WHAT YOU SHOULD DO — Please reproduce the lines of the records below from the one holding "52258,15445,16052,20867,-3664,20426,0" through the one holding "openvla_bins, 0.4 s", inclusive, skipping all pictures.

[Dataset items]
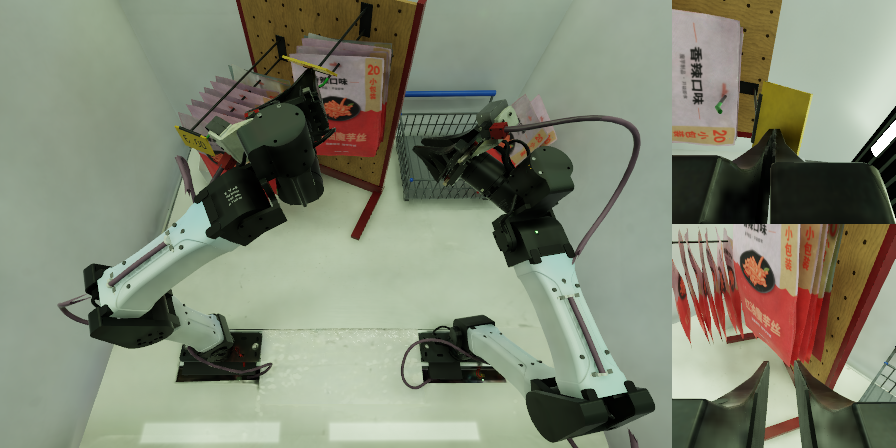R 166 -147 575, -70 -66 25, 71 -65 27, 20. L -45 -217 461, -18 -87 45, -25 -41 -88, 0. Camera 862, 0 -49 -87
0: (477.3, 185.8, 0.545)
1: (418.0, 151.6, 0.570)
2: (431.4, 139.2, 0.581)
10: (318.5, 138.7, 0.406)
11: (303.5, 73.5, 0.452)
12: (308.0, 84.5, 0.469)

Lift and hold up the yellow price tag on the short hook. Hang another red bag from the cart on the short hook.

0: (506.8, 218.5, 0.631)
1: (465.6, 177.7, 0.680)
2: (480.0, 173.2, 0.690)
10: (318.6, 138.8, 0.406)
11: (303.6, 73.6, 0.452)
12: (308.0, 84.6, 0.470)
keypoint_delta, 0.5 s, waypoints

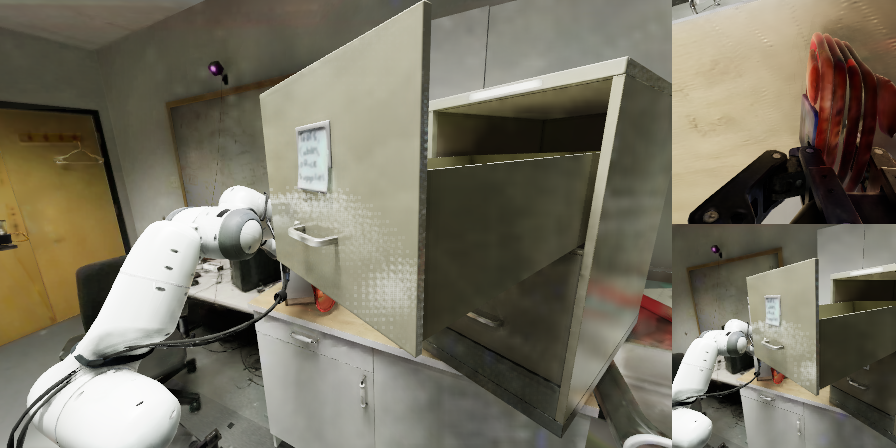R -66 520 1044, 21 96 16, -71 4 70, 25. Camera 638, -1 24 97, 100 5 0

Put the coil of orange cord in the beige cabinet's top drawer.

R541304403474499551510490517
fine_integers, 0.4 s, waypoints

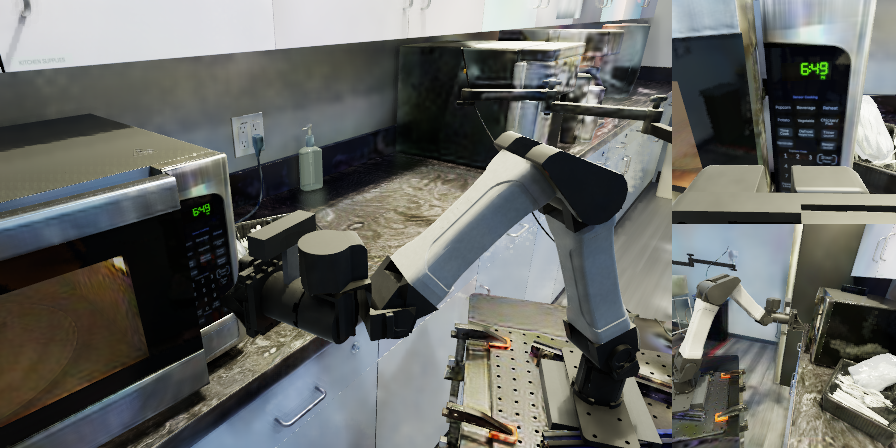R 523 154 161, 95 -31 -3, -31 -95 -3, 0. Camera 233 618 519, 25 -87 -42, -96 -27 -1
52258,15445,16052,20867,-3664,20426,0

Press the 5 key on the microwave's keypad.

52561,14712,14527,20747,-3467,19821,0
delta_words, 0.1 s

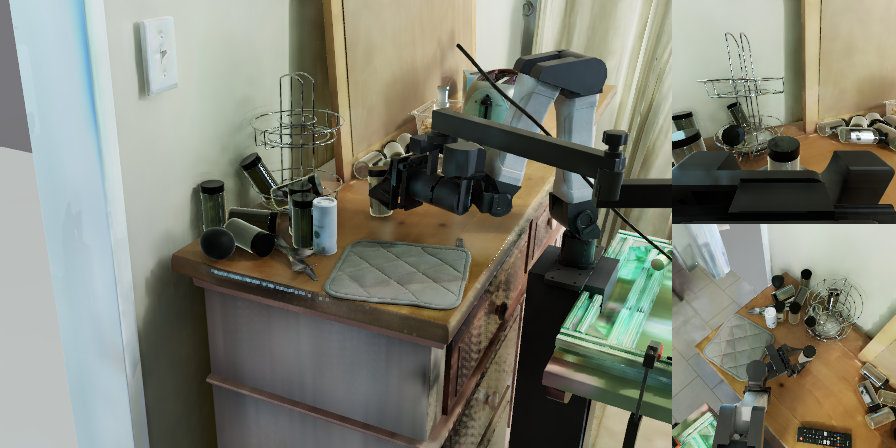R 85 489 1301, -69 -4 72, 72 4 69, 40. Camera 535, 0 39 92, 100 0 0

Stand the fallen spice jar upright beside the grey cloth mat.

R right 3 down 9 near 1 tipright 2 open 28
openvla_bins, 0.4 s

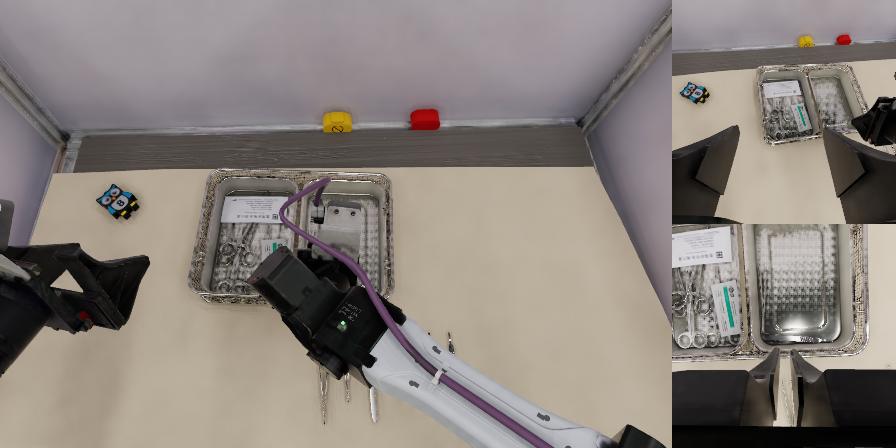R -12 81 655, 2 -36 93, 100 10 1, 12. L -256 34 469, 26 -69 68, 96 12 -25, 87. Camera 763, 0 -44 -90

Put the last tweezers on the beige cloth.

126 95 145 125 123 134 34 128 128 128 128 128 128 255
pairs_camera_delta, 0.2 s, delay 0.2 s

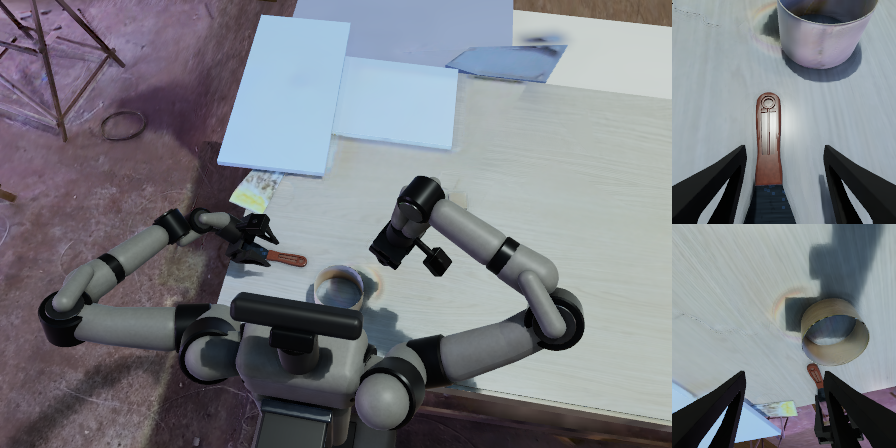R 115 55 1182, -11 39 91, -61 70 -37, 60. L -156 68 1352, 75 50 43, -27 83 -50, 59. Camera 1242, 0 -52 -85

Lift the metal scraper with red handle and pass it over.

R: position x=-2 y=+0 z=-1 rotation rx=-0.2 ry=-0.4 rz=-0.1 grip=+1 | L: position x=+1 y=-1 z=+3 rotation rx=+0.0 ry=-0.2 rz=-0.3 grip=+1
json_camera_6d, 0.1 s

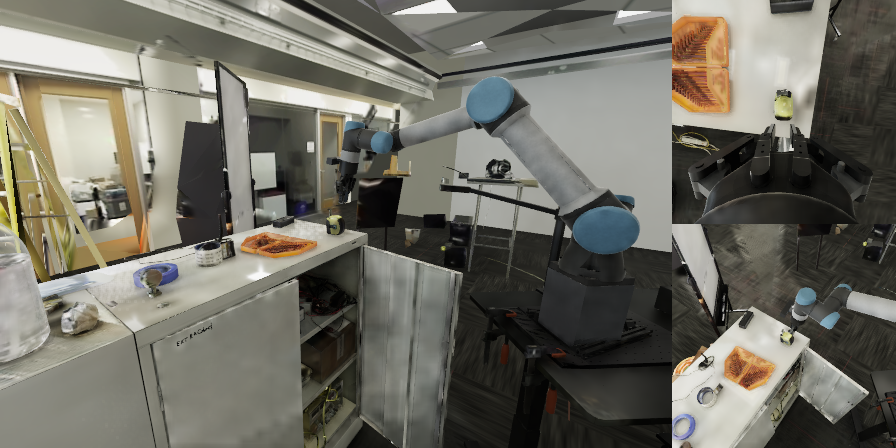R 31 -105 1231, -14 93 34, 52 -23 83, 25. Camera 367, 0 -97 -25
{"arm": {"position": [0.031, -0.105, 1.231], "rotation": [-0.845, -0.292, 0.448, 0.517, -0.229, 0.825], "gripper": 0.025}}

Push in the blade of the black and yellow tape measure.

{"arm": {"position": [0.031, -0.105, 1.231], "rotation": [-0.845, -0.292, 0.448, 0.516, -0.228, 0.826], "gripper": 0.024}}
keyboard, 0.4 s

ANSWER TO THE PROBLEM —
52258,15445,16052,20867,-3664,20426,0

Press the 5 key on the microwave's keypad.

52561,14712,14527,20747,-3467,19821,0
delta_words, 0.1 s

R 85 489 1301, -69 -4 72, 72 4 69, 40. Camera 535, 0 39 92, 100 0 0

Stand the fallen spice jar upright beside the grey cloth mat.

R right 3 down 9 near 1 tipright 2 open 28
openvla_bins, 0.4 s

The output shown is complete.